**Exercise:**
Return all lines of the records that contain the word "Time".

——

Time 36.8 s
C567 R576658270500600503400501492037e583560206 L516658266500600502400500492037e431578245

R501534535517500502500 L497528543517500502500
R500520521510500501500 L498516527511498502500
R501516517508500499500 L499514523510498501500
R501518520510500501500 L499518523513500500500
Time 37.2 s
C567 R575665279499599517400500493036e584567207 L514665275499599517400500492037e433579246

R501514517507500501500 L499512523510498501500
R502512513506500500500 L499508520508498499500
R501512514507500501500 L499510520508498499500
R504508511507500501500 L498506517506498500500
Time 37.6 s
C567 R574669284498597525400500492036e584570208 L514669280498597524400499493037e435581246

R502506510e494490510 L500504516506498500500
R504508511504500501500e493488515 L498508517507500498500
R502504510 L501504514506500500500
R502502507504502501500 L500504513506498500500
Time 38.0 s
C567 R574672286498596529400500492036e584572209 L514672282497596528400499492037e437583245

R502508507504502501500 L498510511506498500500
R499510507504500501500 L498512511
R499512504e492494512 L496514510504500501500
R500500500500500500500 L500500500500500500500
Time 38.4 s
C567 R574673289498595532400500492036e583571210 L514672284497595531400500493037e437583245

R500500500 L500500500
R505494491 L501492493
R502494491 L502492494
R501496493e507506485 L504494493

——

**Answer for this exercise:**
Time 36.8 s
Time 37.2 s
Time 37.6 s
Time 38.0 s
Time 38.4 s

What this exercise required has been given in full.